Thermal Stability and Rheological Properties of Epoxidized Natural Rubber-Based Magnetorheological Elastomer

• Main Authors: Nurul Azhani Yunus, Saiful Amri Mazlan, Ubaidillah, Siti Aishah Abdul Aziz, Salihah Tan Shilan, Nurul Ain Abdul Wahab
• Format: Article
• Language: English
• Published: MDPI AG 2019-02-01
• Series: International Journal of Molecular Sciences
• Subjects: magnetorheological elastomers; epoxidized natural rubber; thermal properties; thermal stability; rheological properties
• Online Access: https://www.mdpi.com/1422-0067/20/3/746

Determination of the thermal characteristics and temperature-dependent rheological properties of the magnetorheological elastomers (MREs) is of paramount importance particularly with regards to MRE applications.
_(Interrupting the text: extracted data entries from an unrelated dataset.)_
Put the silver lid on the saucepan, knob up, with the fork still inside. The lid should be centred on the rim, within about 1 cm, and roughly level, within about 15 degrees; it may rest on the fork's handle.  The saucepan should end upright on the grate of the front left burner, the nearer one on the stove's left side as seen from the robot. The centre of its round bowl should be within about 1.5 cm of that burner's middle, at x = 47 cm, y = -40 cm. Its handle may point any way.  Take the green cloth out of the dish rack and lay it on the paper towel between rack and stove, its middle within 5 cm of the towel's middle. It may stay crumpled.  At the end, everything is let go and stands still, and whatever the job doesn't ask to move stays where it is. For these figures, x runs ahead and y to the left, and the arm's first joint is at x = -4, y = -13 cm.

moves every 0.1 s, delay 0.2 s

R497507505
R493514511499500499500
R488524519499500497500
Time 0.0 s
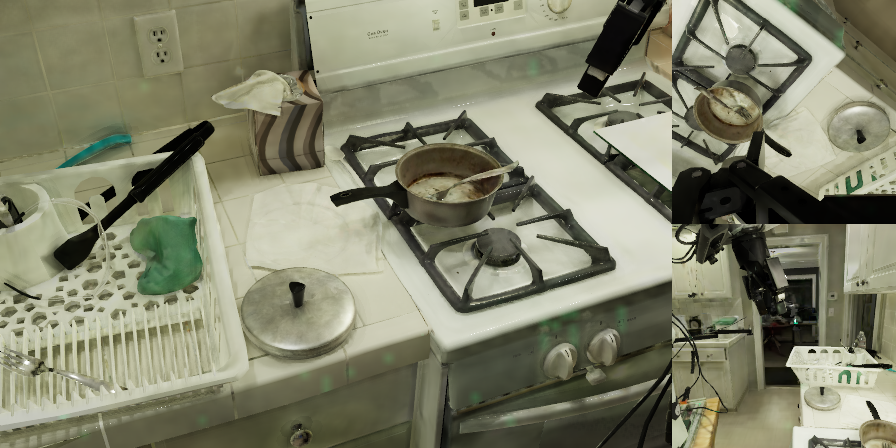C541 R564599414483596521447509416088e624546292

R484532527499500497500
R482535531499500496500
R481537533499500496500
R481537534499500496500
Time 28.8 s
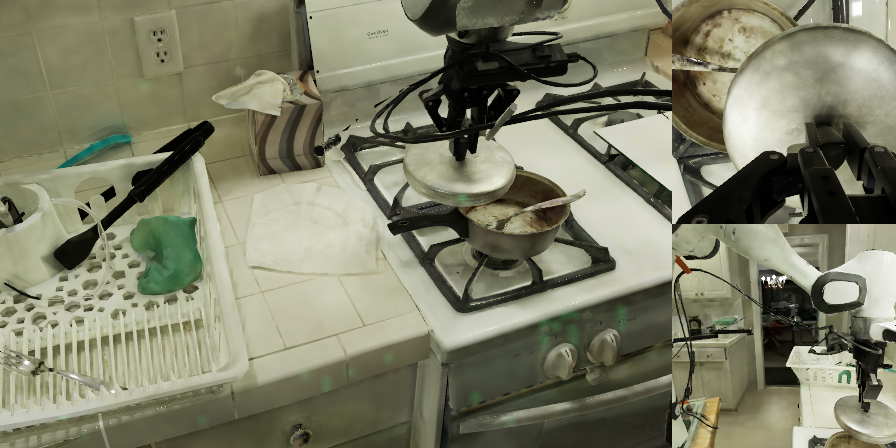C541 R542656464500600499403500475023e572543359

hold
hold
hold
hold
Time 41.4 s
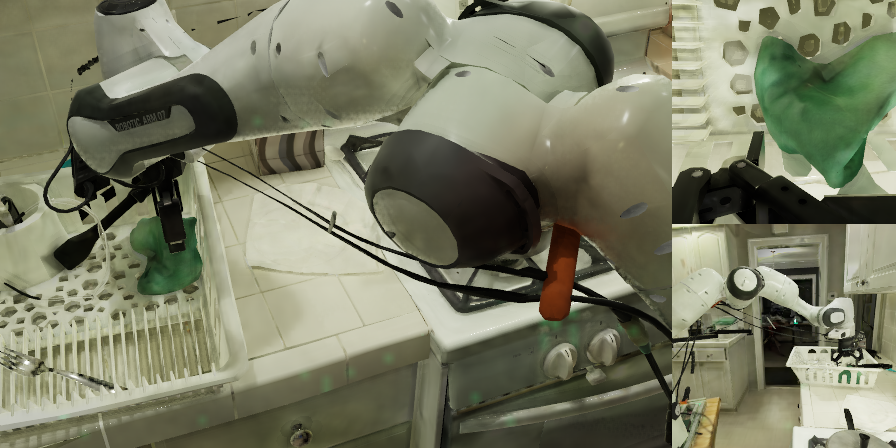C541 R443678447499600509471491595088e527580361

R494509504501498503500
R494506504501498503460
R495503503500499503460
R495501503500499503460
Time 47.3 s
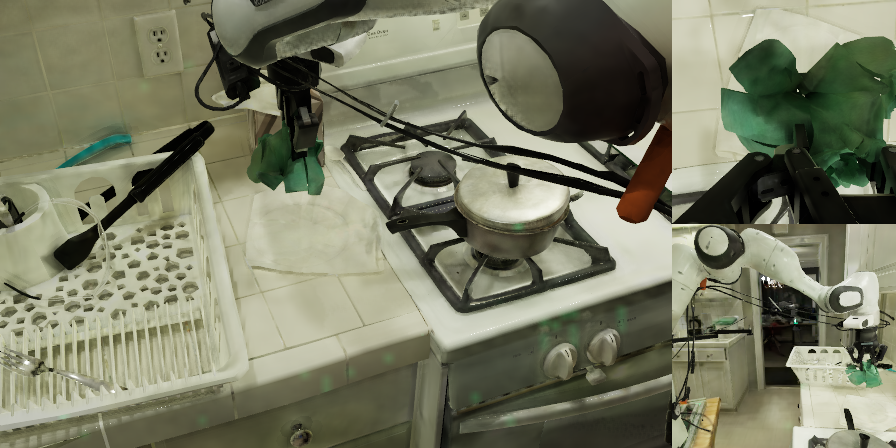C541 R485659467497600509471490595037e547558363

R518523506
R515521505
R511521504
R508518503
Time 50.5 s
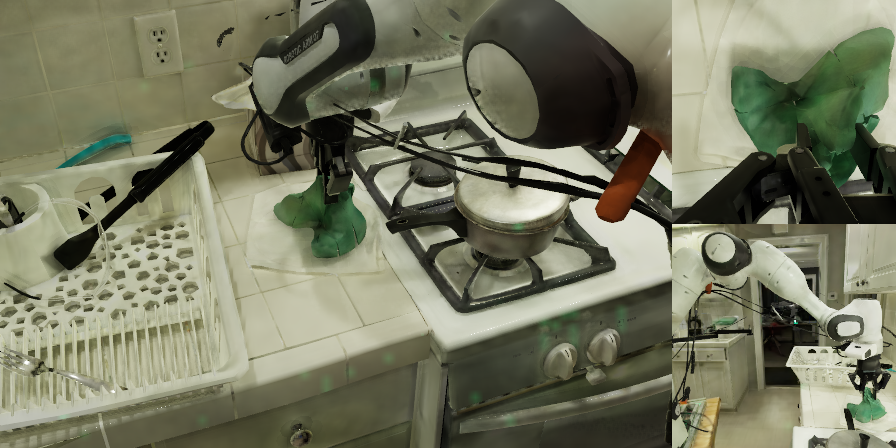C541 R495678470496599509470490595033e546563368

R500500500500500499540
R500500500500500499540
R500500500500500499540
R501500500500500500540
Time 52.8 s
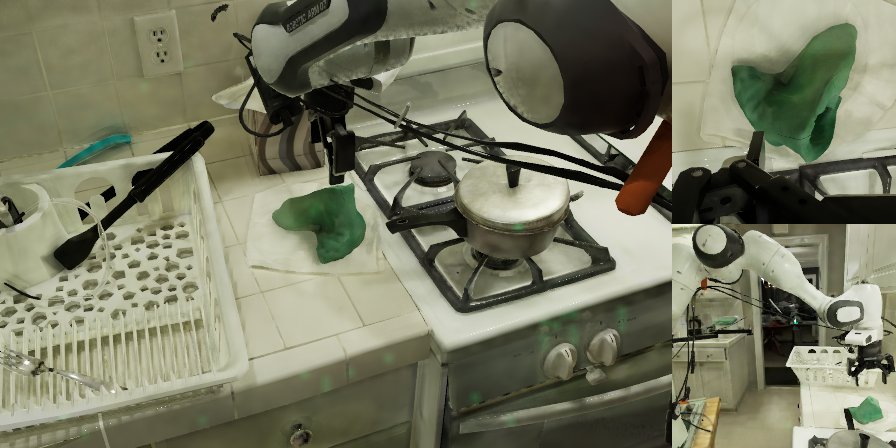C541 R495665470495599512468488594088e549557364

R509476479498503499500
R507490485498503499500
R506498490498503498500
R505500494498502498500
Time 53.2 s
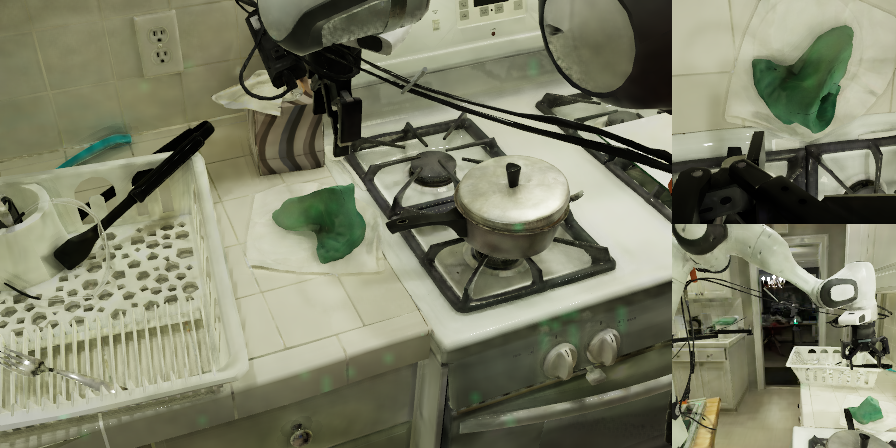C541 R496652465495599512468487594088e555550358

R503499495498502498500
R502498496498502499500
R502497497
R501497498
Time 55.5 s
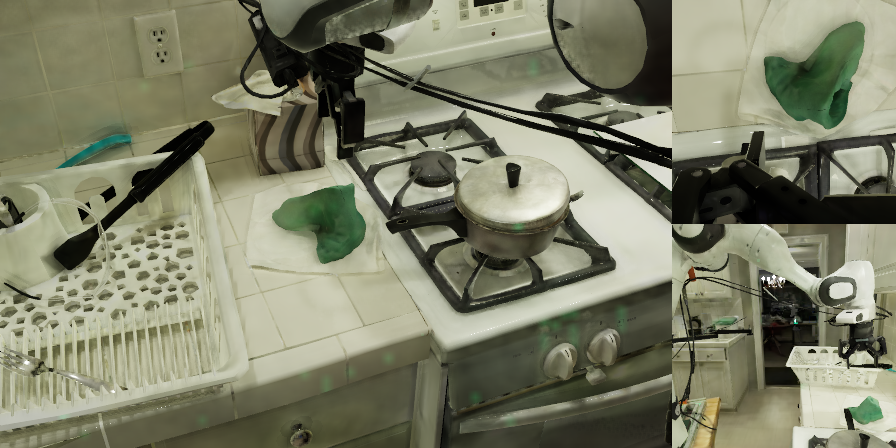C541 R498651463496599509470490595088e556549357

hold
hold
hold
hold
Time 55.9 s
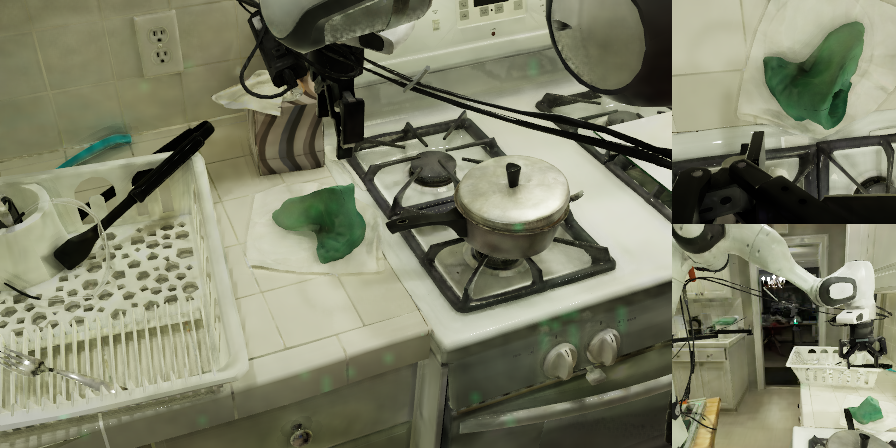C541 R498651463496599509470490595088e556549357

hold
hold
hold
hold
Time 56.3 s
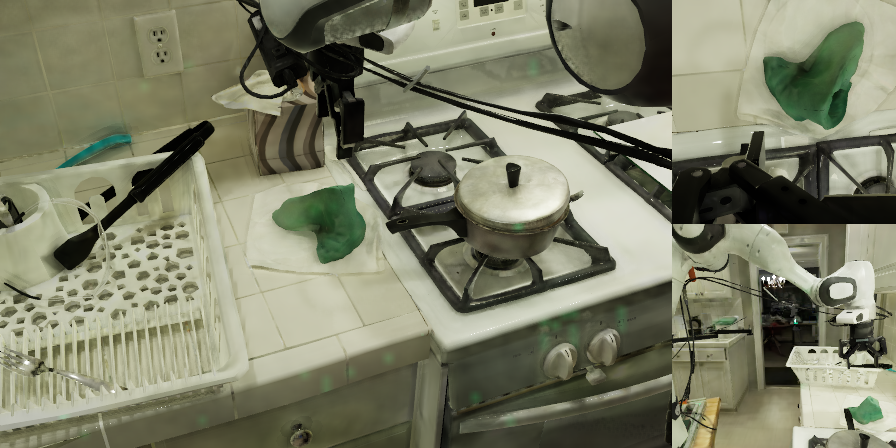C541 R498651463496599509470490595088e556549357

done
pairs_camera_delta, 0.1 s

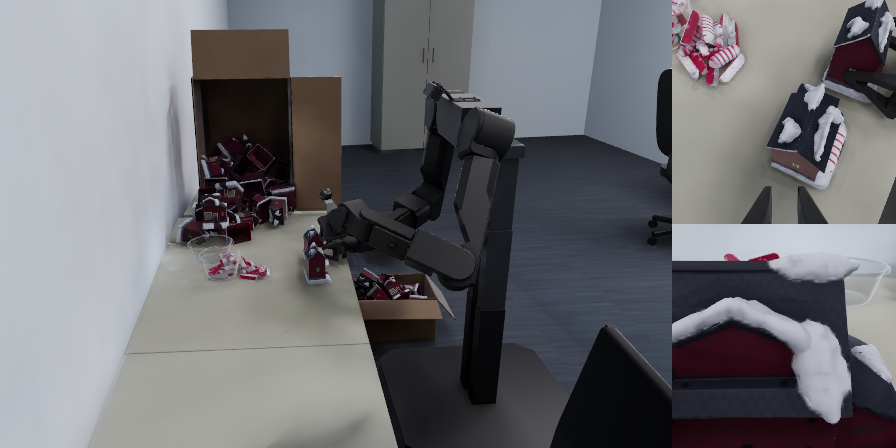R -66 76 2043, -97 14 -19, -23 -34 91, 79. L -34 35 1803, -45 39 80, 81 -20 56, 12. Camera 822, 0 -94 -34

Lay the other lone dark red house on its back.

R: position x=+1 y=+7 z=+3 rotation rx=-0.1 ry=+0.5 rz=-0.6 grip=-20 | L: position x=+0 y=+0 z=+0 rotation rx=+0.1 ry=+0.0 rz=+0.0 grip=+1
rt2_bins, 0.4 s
Hitherto, a paucity of temperature dependent analysis has been conducted by MRE researchers. In this study, an investigation on the thermal and rheological properties of epoxidized natural rubber (ENR)-based MREs was performed. Various percentages of carbonyl iron particles (CIPs) were blended with the ENR compound using a two roll-mill for the preparation of the ENR-based MRE samples. The morphological, elemental, and thermal analyses were performed before the rheological test. Several characterizations, as well as the effects of the strain amplitude, temperature, and magnetic field on the rheological properties of ENR-based MRE samples, were evaluated. The micrographs and elemental results were well-correlated regarding the CIP and Fe contents, and a uniform distribution of CIPs was achieved. The results of the thermal test indicated that the incorporation of CIPs enhanced the thermal stability of the ENR-based MREs. Based on the rheological analysis, the storage modulus and loss factor were dependent on the CIP content and strain amplitude. The effect of temperature on the rheological properties revealed that the stiffness of the ENR-based MREs was considered stable, and they were appropriate to be employed in the MRE devices exposed to high temperatures above 45 °C.